I've been looking for an implementation of k-means clustering in Python, and haven't really found anything I could use... I believe there is one in SciPy, but I'd rather keep the required number of packages as low as possible (already using Numeric/numarray), and Orange seems a bit hard to install in UNIX... So, I've fiddled with using Numeric/numarray for the purpose. Has anyone else done something like this (or some other clustering algorithm for that matter)?
The approach I've been using (but am not completely finished with) is to use a two-dimensional multiarray for the data (i.e. a "set" of vectors) and a one-dimensional array with a cluster assignment for each vector. E.g.
array([1, 2, 3, 4, 5])
array([1, 2, 4, 5, 4])
Here reps is the representative of the cluster.

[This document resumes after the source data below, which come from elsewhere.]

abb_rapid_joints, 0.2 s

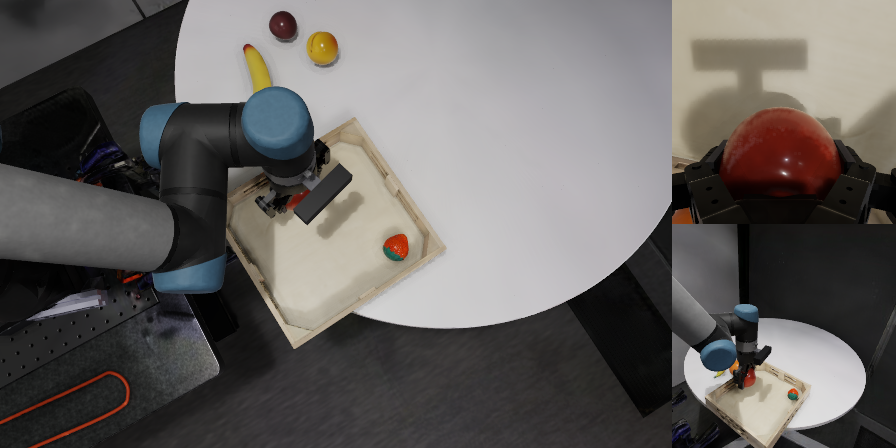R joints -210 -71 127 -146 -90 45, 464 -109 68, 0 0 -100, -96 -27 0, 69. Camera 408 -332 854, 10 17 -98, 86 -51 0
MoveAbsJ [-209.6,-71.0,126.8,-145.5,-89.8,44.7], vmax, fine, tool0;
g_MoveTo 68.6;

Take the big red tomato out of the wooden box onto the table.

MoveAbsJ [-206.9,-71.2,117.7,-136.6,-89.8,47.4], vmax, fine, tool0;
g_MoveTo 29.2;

Using argmin it should be relatively easy to assign each vector to the cluster with the closest representative (using sum((x-y)**2) as the distance measure), but how do I calculate the new representatives effectively? (The representative of a cluster, e.g., 10, should be the average of all vectors currently assigned to that cluster.) I could always use a loop and then compress() the data based on cluster number, but I'm looking for a way of calculating all the averages "simultaneously", to avoid using a Python loop... I'm sure there's a simple solution -- I just haven't been able to think of it yet. Any ideas?